On May 17, 1985, Norma Ginter instituted a civil rights action against the named defendants, alleging that her personal possessions had been destroyed when Blasingame allowed or ordered Lawrence County Deputy Tom Lee and other law enforcement officials to intentionally set her residence on fire in contravention of state arson statutes and the fourth and fourteenth amendments to the United States Constitution. 1 She also alleged that Lawrence County Prosecutor James Stallcup violated her constitutional rights by illegally arresting her, charging her with capital murder and defaming her.
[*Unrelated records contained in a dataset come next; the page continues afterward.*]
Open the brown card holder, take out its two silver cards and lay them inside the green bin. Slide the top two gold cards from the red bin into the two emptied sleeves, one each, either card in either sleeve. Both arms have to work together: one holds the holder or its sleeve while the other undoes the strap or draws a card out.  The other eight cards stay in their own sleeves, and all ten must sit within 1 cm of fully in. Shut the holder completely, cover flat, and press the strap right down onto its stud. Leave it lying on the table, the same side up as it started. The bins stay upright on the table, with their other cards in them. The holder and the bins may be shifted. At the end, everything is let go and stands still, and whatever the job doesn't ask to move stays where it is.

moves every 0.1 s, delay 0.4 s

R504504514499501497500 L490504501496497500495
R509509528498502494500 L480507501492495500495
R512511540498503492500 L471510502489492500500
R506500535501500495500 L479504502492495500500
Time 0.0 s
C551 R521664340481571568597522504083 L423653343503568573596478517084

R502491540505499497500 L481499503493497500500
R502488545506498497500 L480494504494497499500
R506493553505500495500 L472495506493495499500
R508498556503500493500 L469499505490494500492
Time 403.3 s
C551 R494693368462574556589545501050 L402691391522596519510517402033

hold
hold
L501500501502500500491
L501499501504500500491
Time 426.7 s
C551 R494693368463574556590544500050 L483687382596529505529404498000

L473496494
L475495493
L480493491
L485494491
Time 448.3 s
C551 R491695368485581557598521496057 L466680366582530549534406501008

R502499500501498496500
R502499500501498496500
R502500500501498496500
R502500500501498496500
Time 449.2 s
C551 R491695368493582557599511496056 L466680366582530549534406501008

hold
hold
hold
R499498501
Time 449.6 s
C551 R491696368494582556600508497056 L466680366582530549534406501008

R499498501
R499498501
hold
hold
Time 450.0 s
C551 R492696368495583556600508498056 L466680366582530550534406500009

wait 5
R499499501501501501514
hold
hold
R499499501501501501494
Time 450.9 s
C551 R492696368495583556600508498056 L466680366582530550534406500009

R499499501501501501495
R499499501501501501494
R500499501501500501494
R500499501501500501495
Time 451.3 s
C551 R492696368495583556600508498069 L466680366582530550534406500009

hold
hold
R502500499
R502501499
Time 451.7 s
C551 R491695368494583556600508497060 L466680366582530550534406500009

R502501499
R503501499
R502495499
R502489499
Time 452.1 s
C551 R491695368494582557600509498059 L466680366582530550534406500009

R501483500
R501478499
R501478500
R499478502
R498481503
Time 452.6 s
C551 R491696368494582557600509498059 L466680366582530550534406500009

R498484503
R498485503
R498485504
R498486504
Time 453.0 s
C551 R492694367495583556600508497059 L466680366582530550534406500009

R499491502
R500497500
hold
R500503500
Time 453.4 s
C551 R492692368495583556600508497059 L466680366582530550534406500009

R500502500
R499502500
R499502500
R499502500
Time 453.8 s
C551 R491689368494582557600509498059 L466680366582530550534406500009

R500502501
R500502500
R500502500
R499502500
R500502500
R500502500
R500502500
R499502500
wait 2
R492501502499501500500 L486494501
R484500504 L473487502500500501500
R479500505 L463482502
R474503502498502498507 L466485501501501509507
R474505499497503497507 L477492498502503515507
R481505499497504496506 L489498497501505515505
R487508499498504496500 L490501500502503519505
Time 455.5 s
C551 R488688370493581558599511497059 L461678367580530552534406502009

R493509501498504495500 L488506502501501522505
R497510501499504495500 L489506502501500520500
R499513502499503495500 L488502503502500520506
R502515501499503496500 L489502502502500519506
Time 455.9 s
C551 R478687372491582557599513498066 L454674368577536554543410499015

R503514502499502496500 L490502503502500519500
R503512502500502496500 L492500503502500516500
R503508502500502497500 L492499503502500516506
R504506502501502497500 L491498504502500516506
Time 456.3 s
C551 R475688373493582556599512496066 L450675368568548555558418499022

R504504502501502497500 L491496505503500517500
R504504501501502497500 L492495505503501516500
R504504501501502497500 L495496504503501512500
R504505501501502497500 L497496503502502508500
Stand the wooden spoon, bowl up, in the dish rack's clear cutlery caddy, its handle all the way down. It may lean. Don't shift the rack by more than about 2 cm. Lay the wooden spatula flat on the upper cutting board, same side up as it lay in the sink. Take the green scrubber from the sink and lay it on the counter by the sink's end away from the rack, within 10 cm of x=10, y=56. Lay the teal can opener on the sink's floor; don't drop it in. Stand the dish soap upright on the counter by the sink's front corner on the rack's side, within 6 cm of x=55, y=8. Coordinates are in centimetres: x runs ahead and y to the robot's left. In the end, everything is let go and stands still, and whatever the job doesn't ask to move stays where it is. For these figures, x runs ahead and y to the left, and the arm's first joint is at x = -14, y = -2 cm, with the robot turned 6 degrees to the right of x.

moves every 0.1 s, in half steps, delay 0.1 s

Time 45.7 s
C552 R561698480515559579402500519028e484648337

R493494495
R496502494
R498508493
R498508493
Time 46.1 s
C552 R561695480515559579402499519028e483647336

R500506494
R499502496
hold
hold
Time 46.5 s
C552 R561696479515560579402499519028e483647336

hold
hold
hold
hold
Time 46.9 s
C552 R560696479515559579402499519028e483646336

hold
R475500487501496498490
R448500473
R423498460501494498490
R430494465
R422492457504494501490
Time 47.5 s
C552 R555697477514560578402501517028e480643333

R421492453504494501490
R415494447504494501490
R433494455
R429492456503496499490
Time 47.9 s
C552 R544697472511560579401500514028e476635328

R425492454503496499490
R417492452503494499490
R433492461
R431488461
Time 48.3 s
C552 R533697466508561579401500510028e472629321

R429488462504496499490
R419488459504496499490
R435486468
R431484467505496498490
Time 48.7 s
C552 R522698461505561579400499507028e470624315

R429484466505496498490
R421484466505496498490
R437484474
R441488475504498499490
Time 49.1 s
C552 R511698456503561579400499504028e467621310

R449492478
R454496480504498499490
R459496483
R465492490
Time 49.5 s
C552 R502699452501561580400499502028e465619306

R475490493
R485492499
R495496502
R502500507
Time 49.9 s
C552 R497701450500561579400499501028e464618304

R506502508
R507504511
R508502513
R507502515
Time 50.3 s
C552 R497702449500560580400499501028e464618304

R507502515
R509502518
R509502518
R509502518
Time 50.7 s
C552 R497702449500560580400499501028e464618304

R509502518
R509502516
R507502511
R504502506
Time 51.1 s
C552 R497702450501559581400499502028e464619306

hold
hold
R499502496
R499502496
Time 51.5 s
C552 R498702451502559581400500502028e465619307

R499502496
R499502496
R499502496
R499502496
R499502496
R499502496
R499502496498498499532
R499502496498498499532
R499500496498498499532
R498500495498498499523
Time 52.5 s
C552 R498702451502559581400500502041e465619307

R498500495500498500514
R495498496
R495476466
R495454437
On appeal, Ginter alleges that the district court erred in dismissing Lawrence County and the City of Ravenden from the suit and in granting qualified immunity to James Blasingame, F.B.I. Agent Jack Knox, 2 and Tom Lee for the destruction of Ginter's residence. 641 F.Supp. 939 (1986). She also challenges the dismissal of her state arson claims and the dismissal of all claims against Stallcup. After an exhaustive review of the record, we affirm the district court's decision to dismiss Knox, to dismiss the arson claims, 3 and to dismiss any claims against Stallcup. 4 While we also affirm the district court's decision to grant qualified immunity to Blasingame and Lee, we do so for different reasons.

I. BACKGROUND

Ginter alleges that the defendants, either directly or indirectly, participated in setting her residence on fire, destroying all of her personal possessions. She alleges that the use of fire was an unnecessary and unconstitutional use of force.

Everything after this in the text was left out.